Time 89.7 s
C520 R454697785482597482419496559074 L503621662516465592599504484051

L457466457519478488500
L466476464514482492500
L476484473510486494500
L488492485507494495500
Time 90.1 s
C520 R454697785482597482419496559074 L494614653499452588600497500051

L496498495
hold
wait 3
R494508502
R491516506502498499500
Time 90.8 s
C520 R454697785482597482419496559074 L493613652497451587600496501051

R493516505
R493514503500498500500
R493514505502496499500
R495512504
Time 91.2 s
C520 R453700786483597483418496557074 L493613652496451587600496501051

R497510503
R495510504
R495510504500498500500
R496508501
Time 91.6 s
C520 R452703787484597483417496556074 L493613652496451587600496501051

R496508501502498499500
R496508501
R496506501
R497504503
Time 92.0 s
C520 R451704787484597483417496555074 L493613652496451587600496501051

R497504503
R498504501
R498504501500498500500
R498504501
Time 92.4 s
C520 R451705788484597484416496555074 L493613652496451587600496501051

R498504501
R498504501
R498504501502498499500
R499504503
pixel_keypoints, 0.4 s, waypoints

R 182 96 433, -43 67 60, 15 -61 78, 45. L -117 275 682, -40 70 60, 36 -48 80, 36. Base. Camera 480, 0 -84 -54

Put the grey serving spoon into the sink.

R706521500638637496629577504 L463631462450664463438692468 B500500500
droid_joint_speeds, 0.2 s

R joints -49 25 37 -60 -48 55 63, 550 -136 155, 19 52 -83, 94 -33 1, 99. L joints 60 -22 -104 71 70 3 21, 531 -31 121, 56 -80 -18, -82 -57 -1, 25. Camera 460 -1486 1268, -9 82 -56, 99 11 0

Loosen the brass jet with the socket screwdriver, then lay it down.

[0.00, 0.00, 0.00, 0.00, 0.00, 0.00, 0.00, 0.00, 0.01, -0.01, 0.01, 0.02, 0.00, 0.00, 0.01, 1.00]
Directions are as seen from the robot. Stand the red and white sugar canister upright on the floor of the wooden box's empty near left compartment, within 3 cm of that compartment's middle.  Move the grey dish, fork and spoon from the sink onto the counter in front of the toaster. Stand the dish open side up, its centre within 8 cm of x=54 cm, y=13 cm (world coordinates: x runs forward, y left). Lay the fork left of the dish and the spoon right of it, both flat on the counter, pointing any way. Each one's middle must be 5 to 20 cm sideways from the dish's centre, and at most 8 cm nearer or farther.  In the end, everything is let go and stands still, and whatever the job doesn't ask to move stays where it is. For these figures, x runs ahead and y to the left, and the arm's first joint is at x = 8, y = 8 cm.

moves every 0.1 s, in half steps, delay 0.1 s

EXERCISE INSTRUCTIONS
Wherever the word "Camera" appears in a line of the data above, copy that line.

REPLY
R 182 96 433, -43 67 60, 15 -61 78, 45. L -117 275 682, -40 70 60, 36 -48 80, 36. Base. Camera 480, 0 -84 -54
R joints -49 25 37 -60 -48 55 63, 550 -136 155, 19 52 -83, 94 -33 1, 99. L joints 60 -22 -104 71 70 3 21, 531 -31 121, 56 -80 -18, -82 -57 -1, 25. Camera 460 -1486 1268, -9 82 -56, 99 11 0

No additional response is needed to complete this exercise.